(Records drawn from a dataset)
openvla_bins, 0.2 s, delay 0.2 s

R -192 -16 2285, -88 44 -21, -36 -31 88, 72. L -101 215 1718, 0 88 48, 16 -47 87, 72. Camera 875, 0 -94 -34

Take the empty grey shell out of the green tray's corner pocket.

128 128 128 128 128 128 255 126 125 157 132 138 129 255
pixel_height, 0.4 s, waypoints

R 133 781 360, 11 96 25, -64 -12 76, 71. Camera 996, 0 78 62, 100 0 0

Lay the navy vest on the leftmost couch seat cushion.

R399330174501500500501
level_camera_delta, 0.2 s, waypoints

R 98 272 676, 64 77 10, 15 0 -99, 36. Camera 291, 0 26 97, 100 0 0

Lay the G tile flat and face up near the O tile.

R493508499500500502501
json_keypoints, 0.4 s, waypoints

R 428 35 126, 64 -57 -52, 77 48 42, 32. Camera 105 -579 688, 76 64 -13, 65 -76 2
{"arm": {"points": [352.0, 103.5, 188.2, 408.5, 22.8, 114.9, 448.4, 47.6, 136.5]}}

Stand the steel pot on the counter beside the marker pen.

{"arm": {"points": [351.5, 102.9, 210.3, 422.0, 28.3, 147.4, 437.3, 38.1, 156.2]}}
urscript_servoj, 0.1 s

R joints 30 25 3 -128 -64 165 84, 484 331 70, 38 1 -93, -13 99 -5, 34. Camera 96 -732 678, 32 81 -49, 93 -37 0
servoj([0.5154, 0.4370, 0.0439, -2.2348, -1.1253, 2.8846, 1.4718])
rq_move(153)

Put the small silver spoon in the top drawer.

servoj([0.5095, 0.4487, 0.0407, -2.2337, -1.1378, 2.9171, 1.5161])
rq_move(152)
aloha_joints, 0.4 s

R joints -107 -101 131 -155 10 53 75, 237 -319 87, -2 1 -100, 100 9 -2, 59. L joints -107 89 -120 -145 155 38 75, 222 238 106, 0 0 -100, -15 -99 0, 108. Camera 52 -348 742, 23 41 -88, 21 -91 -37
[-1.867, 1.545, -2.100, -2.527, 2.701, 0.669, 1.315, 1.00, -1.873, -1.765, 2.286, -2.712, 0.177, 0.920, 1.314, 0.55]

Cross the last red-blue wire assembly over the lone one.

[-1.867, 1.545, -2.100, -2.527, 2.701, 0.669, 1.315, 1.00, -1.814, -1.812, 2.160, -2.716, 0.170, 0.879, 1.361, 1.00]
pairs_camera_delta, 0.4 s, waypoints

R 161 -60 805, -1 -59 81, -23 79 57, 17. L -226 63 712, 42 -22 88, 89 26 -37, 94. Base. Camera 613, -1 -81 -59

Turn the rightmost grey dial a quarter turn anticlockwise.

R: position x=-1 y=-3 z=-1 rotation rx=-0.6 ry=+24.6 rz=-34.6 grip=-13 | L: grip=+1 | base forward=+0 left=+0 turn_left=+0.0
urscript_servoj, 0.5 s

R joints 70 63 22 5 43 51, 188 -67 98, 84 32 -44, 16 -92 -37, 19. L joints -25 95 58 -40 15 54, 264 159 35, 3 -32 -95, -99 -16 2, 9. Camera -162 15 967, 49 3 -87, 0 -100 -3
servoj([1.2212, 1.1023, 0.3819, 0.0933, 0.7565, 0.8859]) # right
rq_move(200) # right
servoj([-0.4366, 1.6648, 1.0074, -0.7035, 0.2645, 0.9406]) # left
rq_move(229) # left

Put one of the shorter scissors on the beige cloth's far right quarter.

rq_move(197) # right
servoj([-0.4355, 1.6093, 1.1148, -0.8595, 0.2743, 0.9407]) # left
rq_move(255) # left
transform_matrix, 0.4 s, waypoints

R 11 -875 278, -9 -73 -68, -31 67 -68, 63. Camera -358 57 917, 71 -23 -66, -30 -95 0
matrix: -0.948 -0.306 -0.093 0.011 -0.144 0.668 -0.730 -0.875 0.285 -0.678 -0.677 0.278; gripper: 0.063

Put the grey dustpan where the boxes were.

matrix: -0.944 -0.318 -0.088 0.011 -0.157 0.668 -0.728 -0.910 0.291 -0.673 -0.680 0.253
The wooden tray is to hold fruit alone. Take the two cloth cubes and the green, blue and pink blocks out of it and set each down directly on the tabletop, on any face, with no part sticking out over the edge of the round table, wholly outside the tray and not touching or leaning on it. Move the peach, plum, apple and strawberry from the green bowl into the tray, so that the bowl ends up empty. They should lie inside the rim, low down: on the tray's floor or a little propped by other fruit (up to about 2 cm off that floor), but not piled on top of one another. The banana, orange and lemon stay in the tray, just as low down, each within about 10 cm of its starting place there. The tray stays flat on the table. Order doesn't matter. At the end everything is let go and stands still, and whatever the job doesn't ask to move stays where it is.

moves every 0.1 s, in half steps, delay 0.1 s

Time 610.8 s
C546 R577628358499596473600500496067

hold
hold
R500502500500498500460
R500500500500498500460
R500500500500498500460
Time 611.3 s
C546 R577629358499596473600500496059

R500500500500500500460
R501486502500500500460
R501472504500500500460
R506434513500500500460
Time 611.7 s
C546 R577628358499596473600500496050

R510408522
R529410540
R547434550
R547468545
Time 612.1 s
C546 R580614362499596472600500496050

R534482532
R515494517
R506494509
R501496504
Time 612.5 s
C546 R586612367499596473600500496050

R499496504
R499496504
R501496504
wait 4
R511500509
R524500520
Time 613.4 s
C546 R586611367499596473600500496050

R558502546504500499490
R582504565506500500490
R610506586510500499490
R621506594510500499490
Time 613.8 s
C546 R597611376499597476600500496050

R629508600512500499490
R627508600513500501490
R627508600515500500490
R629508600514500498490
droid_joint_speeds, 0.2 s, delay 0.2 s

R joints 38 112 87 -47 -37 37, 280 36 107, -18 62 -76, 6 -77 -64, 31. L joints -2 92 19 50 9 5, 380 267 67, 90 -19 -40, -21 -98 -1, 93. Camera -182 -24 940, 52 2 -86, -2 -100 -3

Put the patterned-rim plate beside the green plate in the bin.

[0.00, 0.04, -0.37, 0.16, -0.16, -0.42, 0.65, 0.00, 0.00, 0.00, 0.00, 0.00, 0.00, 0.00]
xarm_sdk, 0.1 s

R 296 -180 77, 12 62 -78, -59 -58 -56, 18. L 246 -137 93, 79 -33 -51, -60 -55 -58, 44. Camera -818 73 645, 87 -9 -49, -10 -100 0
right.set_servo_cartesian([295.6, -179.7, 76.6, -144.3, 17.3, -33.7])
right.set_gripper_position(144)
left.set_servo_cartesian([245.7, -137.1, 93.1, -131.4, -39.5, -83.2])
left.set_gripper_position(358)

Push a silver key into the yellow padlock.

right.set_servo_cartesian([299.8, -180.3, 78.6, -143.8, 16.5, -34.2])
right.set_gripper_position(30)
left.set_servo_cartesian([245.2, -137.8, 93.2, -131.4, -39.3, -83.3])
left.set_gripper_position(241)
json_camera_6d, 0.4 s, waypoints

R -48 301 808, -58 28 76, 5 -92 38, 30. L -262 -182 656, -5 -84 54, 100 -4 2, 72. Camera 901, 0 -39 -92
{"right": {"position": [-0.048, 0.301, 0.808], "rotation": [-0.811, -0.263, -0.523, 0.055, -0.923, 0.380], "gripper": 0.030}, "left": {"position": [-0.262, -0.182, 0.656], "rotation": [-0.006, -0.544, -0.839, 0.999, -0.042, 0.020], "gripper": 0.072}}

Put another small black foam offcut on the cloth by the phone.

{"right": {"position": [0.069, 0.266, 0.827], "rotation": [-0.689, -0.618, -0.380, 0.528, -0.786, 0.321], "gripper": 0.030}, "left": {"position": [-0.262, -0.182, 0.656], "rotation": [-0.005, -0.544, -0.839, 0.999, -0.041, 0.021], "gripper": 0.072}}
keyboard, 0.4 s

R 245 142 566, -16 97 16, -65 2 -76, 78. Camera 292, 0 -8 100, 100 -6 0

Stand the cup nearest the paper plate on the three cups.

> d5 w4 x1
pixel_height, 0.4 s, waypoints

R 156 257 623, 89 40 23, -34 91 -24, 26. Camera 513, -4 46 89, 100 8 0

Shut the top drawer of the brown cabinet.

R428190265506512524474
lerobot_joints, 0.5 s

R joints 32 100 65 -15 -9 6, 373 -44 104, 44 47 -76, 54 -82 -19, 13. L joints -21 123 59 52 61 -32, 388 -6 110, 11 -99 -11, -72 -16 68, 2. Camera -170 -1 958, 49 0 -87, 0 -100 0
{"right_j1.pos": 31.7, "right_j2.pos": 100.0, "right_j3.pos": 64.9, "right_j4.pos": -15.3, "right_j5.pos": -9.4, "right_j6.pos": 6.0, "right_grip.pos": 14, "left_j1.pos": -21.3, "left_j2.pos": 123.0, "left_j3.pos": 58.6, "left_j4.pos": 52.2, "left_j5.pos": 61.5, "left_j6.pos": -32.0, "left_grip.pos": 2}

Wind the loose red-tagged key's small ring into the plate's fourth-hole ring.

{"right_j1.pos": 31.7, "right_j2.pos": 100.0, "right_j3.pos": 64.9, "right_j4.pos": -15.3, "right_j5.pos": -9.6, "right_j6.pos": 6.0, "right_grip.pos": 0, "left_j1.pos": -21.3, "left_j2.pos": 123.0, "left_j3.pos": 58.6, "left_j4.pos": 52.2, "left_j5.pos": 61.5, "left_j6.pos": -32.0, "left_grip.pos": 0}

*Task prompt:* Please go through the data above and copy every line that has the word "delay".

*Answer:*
openvla_bins, 0.2 s, delay 0.2 s
moves every 0.1 s, in half steps, delay 0.1 s
droid_joint_speeds, 0.2 s, delay 0.2 s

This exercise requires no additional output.